1. The problem statement, all variables and given/known data

The relation R, on the set ℝxℝ, is defined by (x,y)R(a,b) if and only if x+b=a+y for any real number x,y,a, and b.

Let G denote the set of equivalence classes of the relation R.

Question: Let f: ℝ -> G be defined by f(a)=[(0,a)]. Prove that f is a bijection.

3. The attempt at a solution

I think I have to come up with an equation, for f(a)=[(0,a)]. I also think I could prove this using induction.

I am very confused and need a leg up on how to start! Any help would be greatly appreciated.

2. Dec 13, 2012

### Dick

I think you need to understand what the question is actually asking first. [(0,a)] is the equivalence class consisting of all (x,y) such that (x,y)R(0,a). What does that set look like if you graph it in the xy plane?

3. Dec 13, 2012

### avg5

Do you mean the graph of the set (0,a)? The x-values are stationary at 0 and the y-values are varying.

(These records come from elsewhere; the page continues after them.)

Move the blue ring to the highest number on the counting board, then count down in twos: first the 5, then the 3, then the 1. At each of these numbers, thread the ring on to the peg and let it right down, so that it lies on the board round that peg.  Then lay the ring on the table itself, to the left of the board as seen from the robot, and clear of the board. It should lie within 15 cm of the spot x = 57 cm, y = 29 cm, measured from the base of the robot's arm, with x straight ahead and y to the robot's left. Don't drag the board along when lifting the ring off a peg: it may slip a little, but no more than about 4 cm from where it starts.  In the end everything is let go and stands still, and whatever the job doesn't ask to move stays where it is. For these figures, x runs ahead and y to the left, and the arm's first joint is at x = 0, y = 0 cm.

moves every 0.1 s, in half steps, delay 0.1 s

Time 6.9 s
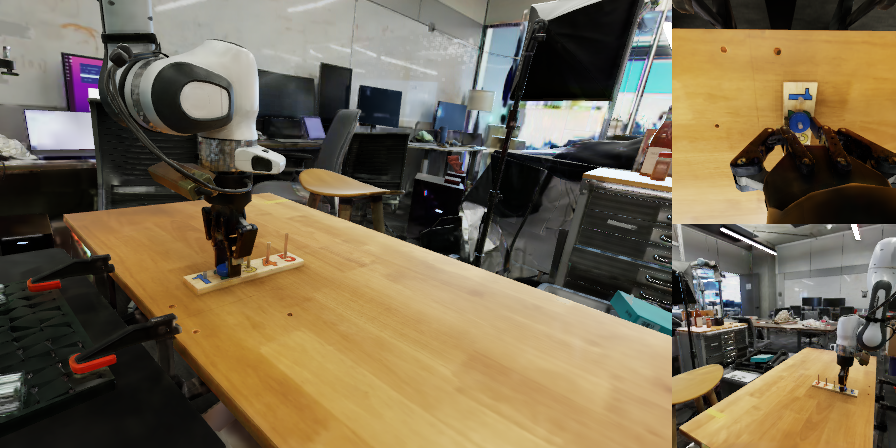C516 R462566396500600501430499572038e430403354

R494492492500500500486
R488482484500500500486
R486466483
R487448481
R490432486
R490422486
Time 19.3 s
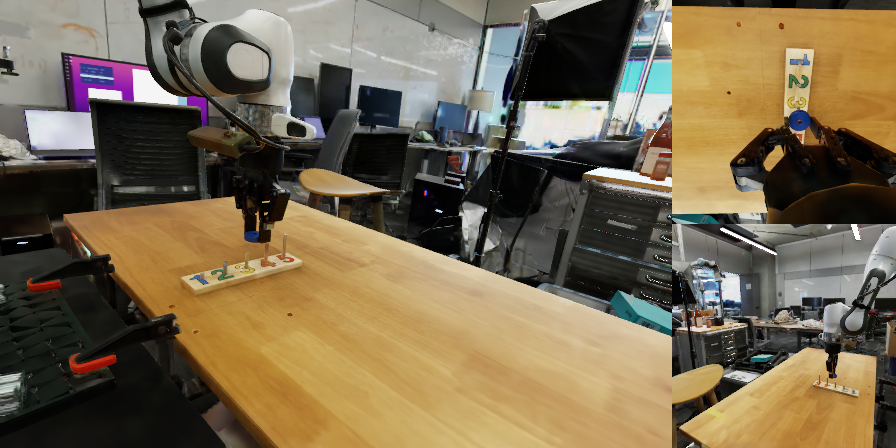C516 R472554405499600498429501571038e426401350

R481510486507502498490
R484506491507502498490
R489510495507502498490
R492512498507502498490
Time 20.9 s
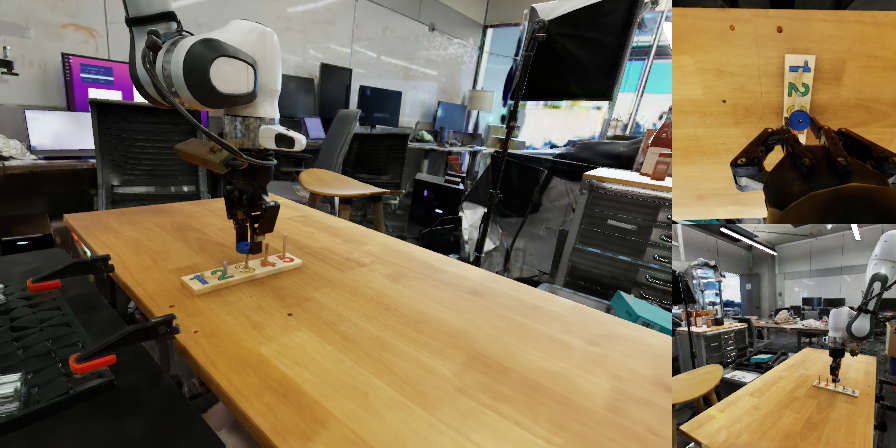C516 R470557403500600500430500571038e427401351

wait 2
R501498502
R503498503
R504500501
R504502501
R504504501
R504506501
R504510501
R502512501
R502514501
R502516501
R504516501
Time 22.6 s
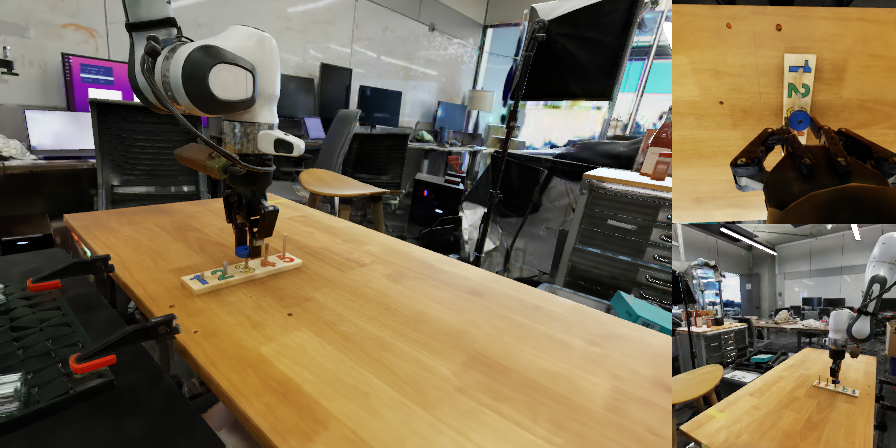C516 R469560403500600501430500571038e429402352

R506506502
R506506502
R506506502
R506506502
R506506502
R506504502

I know that I need to prove that the function is both onto and 1:1. Ergh, am I really confused

4. Dec 13, 2012

### Dick

I still don't think you really understand what they are asking. No. (0,a) is just a point. I mean the graph of the equivalence class [(0,a)] with a fixed. The brackets mean 'equivalence class'. (0,a)R(x,y) means 0+y=x+a, right?

5. Dec 13, 2012

### avg5

Yes.. so the graph is y=x+a then?

6. Dec 13, 2012

### Dick

Right. So [(0,a)] is a straight line with y-intercept a and slope 1. So your function f takes a in R and maps it to that straight line. Now can you see why it's a bijection?

7. Dec 13, 2012

### avg5

Yes. Thank you so, so much.